Однако хитрость прожженной авантюристки и большой опыт работы не позволили выказать себя и она, скрывая полное недоумение, как ни в чем не бывало, стала выставлять на прилавок, все, что было на полках, в надежде, что всё равно попадет на нужный товар.

 

                Конюх удивленно таращил глаза, не понимая, что происходит. А сам терпеливо ждал, когда же, наконец, его обслужат. Но Адафель всё выставляла и выставляла: банки, бутылки, пакеты, и по очереди предлагала ему. Мужчина отрицательно качал головой, испуганно махал руками и упрямо твердил: «Не-е-е! Не! Цай вон до!» И куда-то показывал.
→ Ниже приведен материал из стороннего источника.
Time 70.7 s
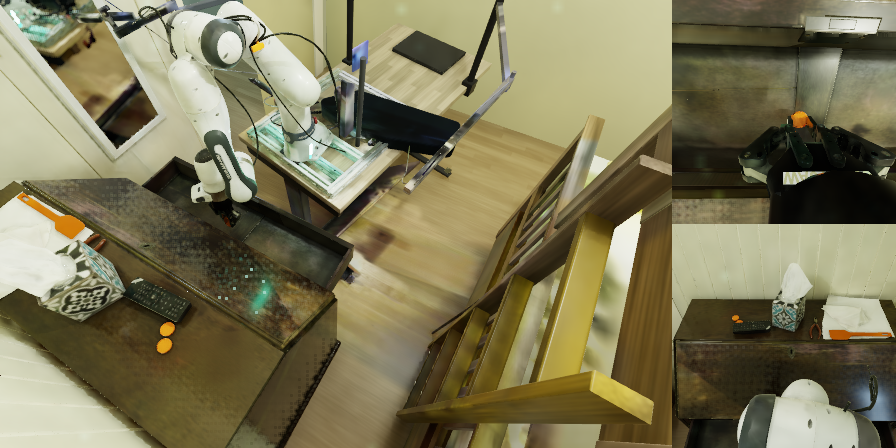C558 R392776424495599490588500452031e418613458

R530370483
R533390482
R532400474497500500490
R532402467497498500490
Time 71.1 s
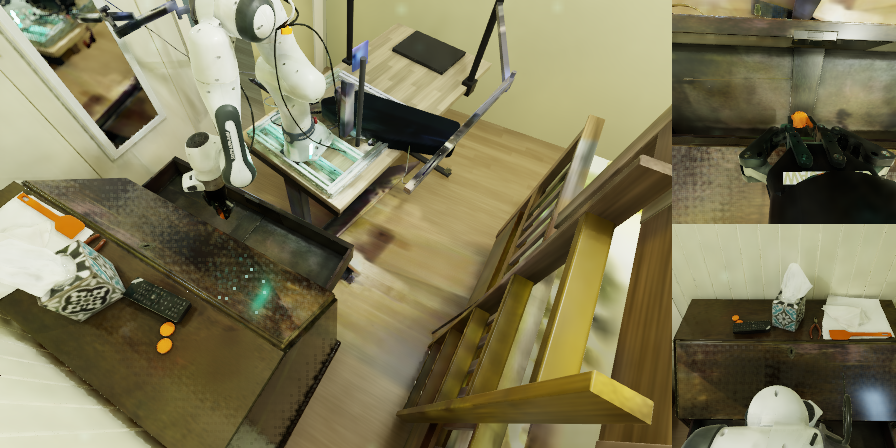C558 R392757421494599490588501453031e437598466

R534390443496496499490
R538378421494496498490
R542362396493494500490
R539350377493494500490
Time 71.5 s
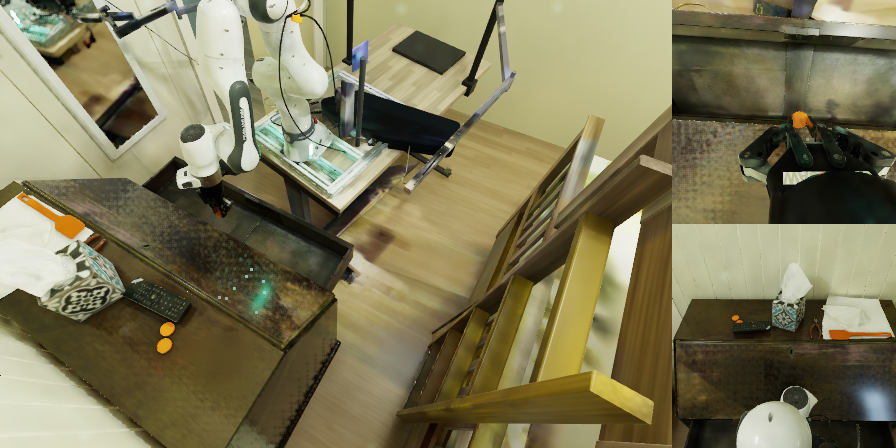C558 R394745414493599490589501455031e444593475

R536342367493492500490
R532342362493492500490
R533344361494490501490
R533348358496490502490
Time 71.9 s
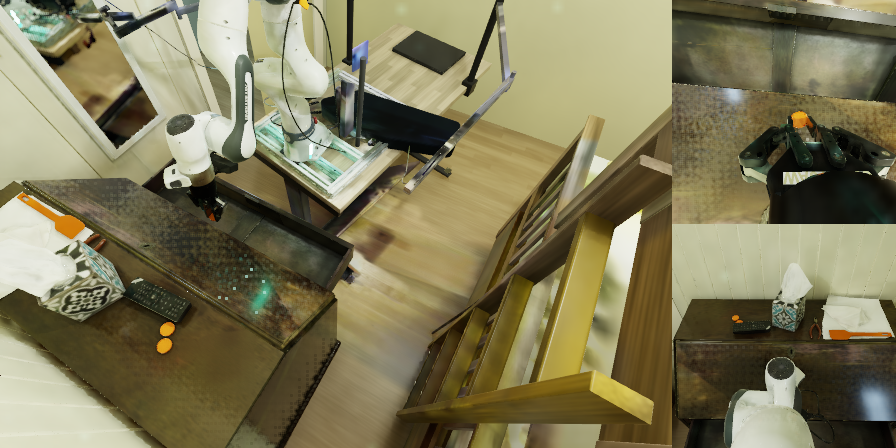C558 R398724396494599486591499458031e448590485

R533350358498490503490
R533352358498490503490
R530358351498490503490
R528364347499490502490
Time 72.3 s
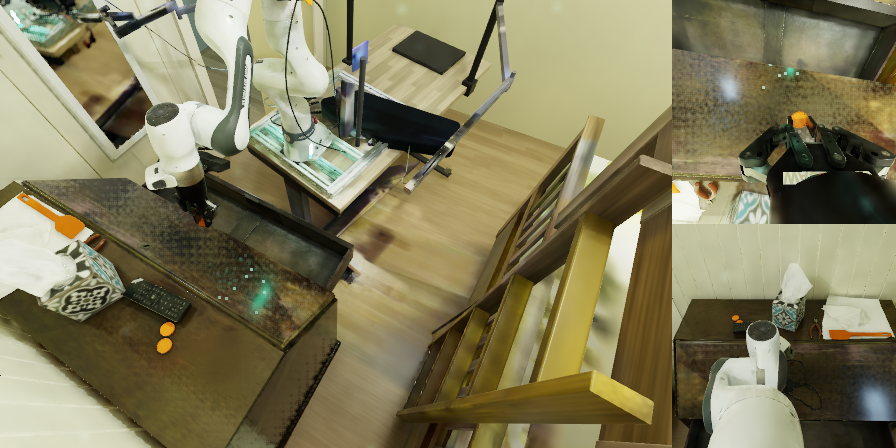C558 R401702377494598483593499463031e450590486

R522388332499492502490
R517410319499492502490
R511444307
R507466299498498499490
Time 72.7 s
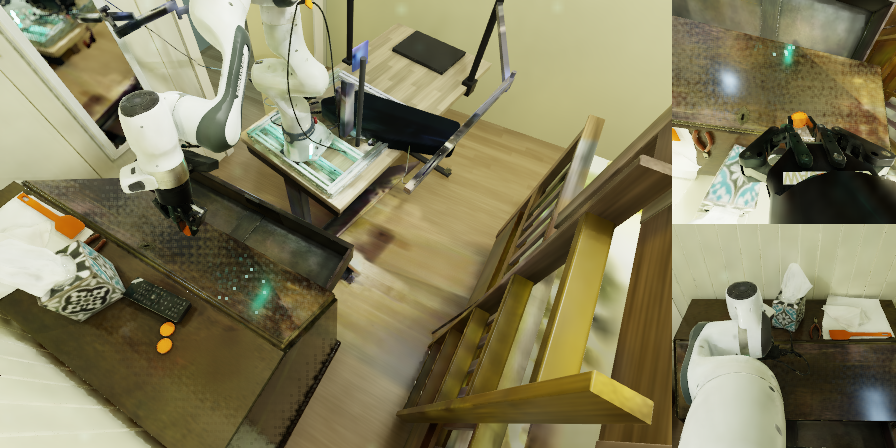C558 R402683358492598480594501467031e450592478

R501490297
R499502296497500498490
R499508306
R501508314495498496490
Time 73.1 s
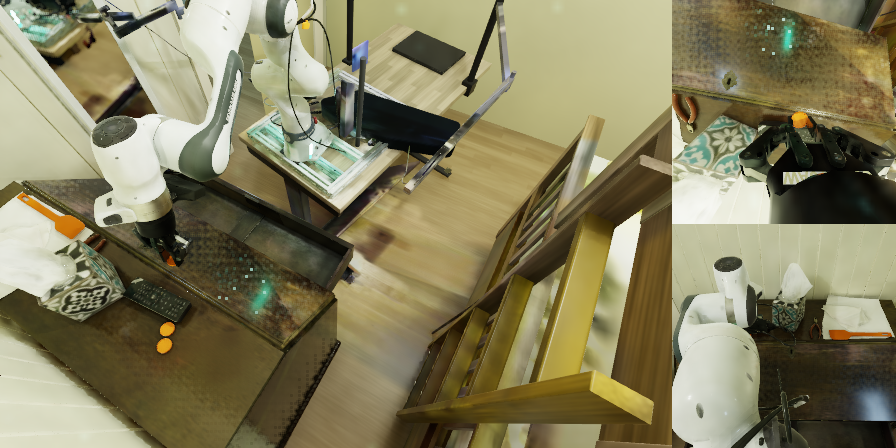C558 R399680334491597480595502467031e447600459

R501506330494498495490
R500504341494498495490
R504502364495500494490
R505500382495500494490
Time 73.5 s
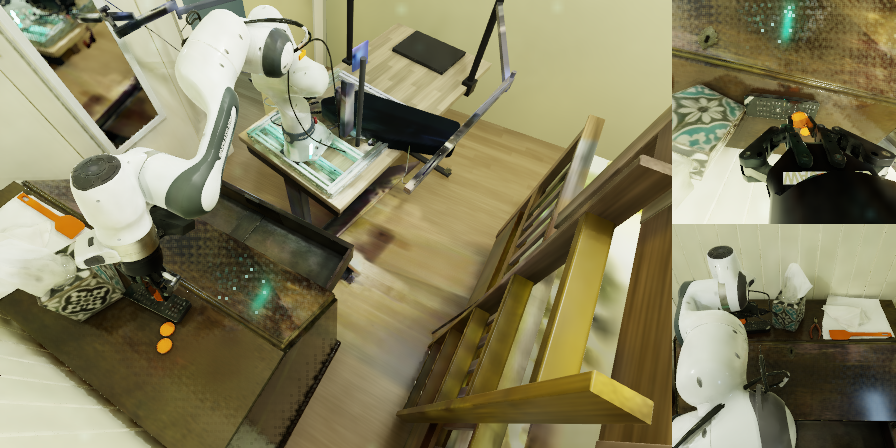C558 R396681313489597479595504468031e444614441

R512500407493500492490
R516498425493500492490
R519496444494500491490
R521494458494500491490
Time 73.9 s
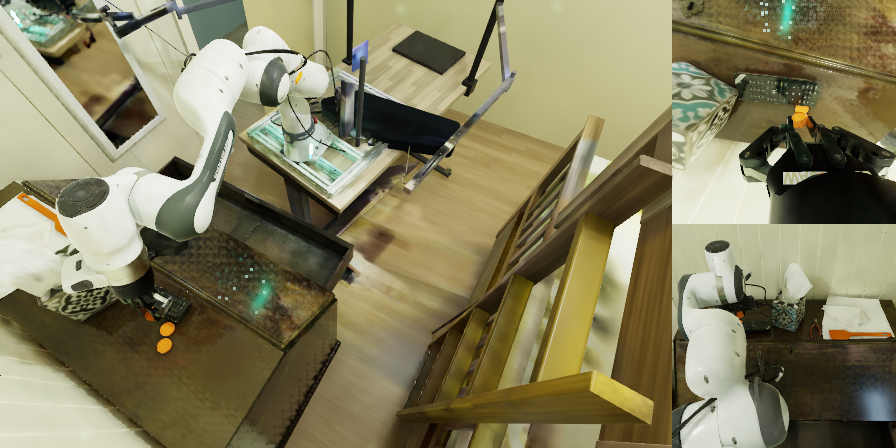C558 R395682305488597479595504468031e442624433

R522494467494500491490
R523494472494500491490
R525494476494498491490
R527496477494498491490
                У Адель Филипповны аж испарина на лбу выступила: «Он что, кореец или ненормальный?  – подумала она, – «таэквондо» говорит, что-ли?»

 

                Между тем, толстушка, сидевшая рядом с бочкой, потеряла всякое терпение. Отложив букет, проворно слезла с воза, одернула измятое платье и, протискиваясь боком в "узкие" двери, зашла в магазин: «Стёпа, хай тоби грэць! Ну дэ ты там е? Скилькы тэбэ можно чэкаты?»

                Для Ады Филипповны это было спасением. Она тут же обратилась к женщине:

 

–   Гражданочка, будьте добры, пожалуйста, помогите понять, что хочет этот человек, а то мы в полном замешательстве!
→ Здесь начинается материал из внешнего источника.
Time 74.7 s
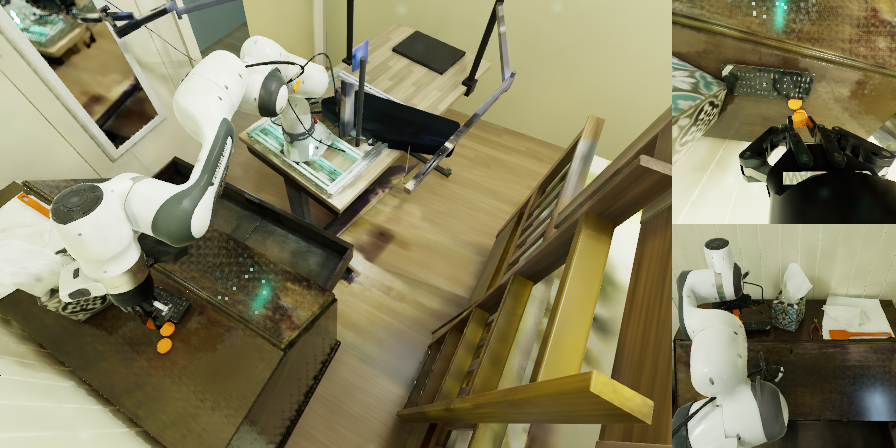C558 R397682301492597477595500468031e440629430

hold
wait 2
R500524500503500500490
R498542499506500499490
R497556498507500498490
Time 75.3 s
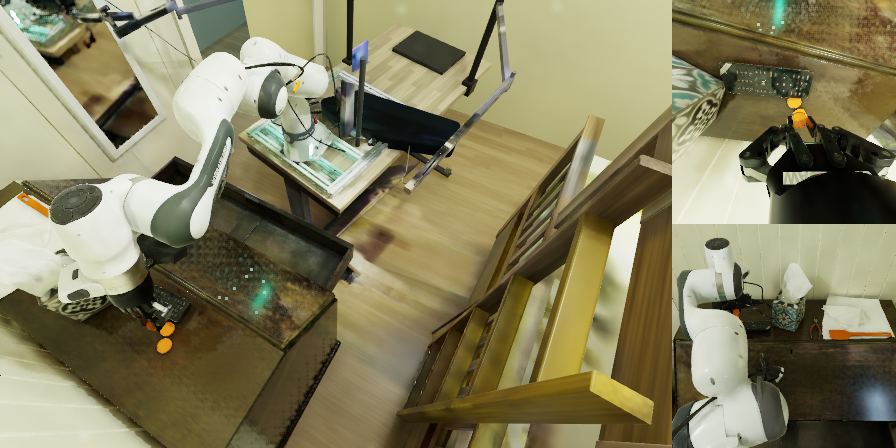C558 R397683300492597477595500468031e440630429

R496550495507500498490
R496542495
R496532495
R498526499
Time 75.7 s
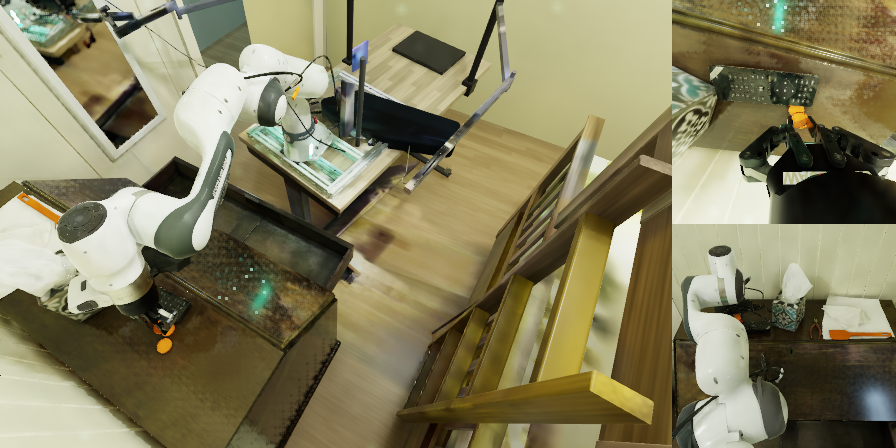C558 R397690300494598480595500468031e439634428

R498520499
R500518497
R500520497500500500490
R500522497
                Подняв брови, румяная пышка назидательно произнесла:

–    Ниякый цэ нэ человек! Муж цэ мий! –  И, театрально подбоченясь, добавила:

–    Що хочэ? Що хочэ? Пивгодыны вжэ нэ видпускаетэ бидного мужыка! Стёпа, ты ж просыв всэ тэ, про що мы й домовылысь?
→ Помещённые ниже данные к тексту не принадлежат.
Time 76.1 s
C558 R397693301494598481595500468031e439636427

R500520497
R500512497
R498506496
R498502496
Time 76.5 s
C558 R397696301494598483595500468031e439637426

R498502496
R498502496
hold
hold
                Муж утвердительно кивнул.

–   Ну от! Вин жэ вам ясно казав: кило крупы, курева, коньяк та шоколадку!

Що ж тут нэзрозумилого? Га? Ну, до чого тупи продавци пишлы! Геть, усю настроению зипсувалы! А в мэнэ, можэ, сёгодни дэнь народжэння!

               Забрав покупки, супружеская пара покинула магазин. Толстушка, не торопясь, взгромоздилась на прежнее место, "разговорчивый" ее супруг слегка хлестнул лошадок кнутом и, поскрипывая колесами, бричка поехала восвояси, на левый, не престижный, край села.

 

                Глядя им вслед, Люська с заведующей долго не могли прийти в себя. Затем, принципиально не глядя друг на друга, взялись расставлять товар на место. В глубине души Филипповна злилась, что так нелепо опростоволосилась перед подчиненной, а главное – что в этот раз не сможет поставить ей «клизму»! А Люська, чертовка, скрываясь за витринами, давилась смехом. Теперь уже от Адафели можно было ожидать и послабления…

 

                … Заехав к себе во двор, Степан, первым делом, распряг и напоил «цоней». «Цони» были единственным смыслом всей его незамысловатой жизни. Прикипев к ним душой, он с самого детства бегал на конюшню, помогая ухаживать за любимыми "цонями"! Никто из опытных бригадиров не возражал. Было видно, что на смену им подрастает хороший, добросовестный работник.

                Не выговаривая пол алфавита, Степа школу так и не смог окончить. Его речь никто не понимал. А с легкой руки учителя истории, под всеобщий хохот, еще и кличку себе снискал – «оратор Цицерон».

                И только «цони» понимали его без слов. Так, с детских лет, он и прижился на конюшне. Позже, возмужав, женился на самой толстой деревенской барышне – «Цаце» – Кате, то есть, что жила на соседней улице, и, похоже, был вполне счастлив. У них есть довольно солидное хозяйство с большим огородом. Выращивают, как говорит Степан, «и цуцуруцу, и цаптоцу, и царипоры». В сарайчике, за загородкой, бегает сытенький «цабанциц». На подворье, как водится, «цудахцают цуры». Одно плохо, сетует он: "Несутся, «цволоци», у «цацеци» (соседки)"!

 

                Покамест Степан обхаживал коней, «Цаца» накрыла праздничный стол, украсила его полевым букетом, рядом поставила, купленный только что, «цаньяц» и положила распечатанную «цацалацу» (с «оресцами»). 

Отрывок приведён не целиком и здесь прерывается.